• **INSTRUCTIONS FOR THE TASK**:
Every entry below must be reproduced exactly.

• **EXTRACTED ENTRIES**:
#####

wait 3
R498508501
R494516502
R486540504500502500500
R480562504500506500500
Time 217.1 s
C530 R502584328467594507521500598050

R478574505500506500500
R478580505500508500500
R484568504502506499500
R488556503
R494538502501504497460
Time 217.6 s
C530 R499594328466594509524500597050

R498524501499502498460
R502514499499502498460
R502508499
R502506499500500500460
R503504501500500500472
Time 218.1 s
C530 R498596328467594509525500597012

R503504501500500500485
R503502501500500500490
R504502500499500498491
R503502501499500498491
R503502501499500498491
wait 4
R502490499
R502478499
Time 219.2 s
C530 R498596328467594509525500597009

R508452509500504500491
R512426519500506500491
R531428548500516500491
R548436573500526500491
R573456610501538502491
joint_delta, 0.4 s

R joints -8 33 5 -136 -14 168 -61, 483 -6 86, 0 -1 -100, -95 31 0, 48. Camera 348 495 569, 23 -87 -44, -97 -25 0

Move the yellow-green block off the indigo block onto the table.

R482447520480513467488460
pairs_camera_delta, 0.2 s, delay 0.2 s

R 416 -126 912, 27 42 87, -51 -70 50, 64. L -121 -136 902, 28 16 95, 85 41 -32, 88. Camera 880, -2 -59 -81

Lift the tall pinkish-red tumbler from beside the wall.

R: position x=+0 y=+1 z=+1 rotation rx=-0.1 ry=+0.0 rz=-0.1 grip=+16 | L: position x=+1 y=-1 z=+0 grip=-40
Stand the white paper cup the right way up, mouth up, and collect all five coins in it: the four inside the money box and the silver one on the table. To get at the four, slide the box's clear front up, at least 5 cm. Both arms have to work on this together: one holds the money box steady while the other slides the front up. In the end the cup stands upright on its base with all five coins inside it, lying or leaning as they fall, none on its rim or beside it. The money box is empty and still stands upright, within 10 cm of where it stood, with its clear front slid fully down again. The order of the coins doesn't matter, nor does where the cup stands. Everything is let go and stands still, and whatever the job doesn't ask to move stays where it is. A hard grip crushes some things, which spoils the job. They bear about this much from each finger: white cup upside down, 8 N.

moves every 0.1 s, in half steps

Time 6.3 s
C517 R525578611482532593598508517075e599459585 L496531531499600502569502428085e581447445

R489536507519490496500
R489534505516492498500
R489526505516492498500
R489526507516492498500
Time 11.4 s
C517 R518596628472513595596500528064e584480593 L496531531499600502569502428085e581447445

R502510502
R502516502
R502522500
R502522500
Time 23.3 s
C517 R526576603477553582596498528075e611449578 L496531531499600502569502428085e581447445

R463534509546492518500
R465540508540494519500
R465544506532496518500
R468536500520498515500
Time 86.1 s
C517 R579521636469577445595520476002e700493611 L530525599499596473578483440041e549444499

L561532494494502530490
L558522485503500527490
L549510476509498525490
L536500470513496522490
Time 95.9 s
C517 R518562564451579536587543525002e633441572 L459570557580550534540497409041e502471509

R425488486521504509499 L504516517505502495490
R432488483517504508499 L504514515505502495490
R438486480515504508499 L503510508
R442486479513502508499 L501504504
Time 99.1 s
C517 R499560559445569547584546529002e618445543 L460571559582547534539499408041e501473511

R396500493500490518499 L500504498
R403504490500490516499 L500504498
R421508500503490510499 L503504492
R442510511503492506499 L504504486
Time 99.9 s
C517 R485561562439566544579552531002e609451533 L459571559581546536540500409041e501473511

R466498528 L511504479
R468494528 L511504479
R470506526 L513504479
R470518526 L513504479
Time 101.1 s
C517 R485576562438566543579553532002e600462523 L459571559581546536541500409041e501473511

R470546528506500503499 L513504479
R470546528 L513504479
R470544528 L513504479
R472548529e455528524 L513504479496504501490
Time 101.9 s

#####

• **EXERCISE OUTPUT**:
wait 3
R498508501
R494516502
R486540504500502500500
R480562504500506500500
Time 217.1 s
C530 R502584328467594507521500598050

R478574505500506500500
R478580505500508500500
R484568504502506499500
R488556503
R494538502501504497460
Time 217.6 s
C530 R499594328466594509524500597050

R498524501499502498460
R502514499499502498460
R502508499
R502506499500500500460
R503504501500500500472
Time 218.1 s
C530 R498596328467594509525500597012

R503504501500500500485
R503502501500500500490
R504502500499500498491
R503502501499500498491
R503502501499500498491
wait 4
R502490499
R502478499
Time 219.2 s
C530 R498596328467594509525500597009

R508452509500504500491
R512426519500506500491
R531428548500516500491
R548436573500526500491
R573456610501538502491
joint_delta, 0.4 s

R joints -8 33 5 -136 -14 168 -61, 483 -6 86, 0 -1 -100, -95 31 0, 48. Camera 348 495 569, 23 -87 -44, -97 -25 0

Move the yellow-green block off the indigo block onto the table.

R482447520480513467488460
pairs_camera_delta, 0.2 s, delay 0.2 s

R 416 -126 912, 27 42 87, -51 -70 50, 64. L -121 -136 902, 28 16 95, 85 41 -32, 88. Camera 880, -2 -59 -81

Lift the tall pinkish-red tumbler from beside the wall.

R: position x=+0 y=+1 z=+1 rotation rx=-0.1 ry=+0.0 rz=-0.1 grip=+16 | L: position x=+1 y=-1 z=+0 grip=-40
Stand the white paper cup the right way up, mouth up, and collect all five coins in it: the four inside the money box and the silver one on the table. To get at the four, slide the box's clear front up, at least 5 cm. Both arms have to work on this together: one holds the money box steady while the other slides the front up. In the end the cup stands upright on its base with all five coins inside it, lying or leaning as they fall, none on its rim or beside it. The money box is empty and still stands upright, within 10 cm of where it stood, with its clear front slid fully down again. The order of the coins doesn't matter, nor does where the cup stands. Everything is let go and stands still, and whatever the job doesn't ask to move stays where it is. A hard grip crushes some things, which spoils the job. They bear about this much from each finger: white cup upside down, 8 N.

moves every 0.1 s, in half steps

Time 6.3 s
C517 R525578611482532593598508517075e599459585 L496531531499600502569502428085e581447445

R489536507519490496500
R489534505516492498500
R489526505516492498500
R489526507516492498500
Time 11.4 s
C517 R518596628472513595596500528064e584480593 L496531531499600502569502428085e581447445

R502510502
R502516502
R502522500
R502522500
Time 23.3 s
C517 R526576603477553582596498528075e611449578 L496531531499600502569502428085e581447445

R463534509546492518500
R465540508540494519500
R465544506532496518500
R468536500520498515500
Time 86.1 s
C517 R579521636469577445595520476002e700493611 L530525599499596473578483440041e549444499

L561532494494502530490
L558522485503500527490
L549510476509498525490
L536500470513496522490
Time 95.9 s
C517 R518562564451579536587543525002e633441572 L459570557580550534540497409041e502471509

R425488486521504509499 L504516517505502495490
R432488483517504508499 L504514515505502495490
R438486480515504508499 L503510508
R442486479513502508499 L501504504
Time 99.1 s
C517 R499560559445569547584546529002e618445543 L460571559582547534539499408041e501473511

R396500493500490518499 L500504498
R403504490500490516499 L500504498
R421508500503490510499 L503504492
R442510511503492506499 L504504486
Time 99.9 s
C517 R485561562439566544579552531002e609451533 L459571559581546536540500409041e501473511

R466498528 L511504479
R468494528 L511504479
R470506526 L513504479
R470518526 L513504479
Time 101.1 s
C517 R485576562438566543579553532002e600462523 L459571559581546536541500409041e501473511

R470546528506500503499 L513504479
R470546528 L513504479
R470544528 L513504479
R472548529e455528524 L513504479496504501490
Time 101.9 s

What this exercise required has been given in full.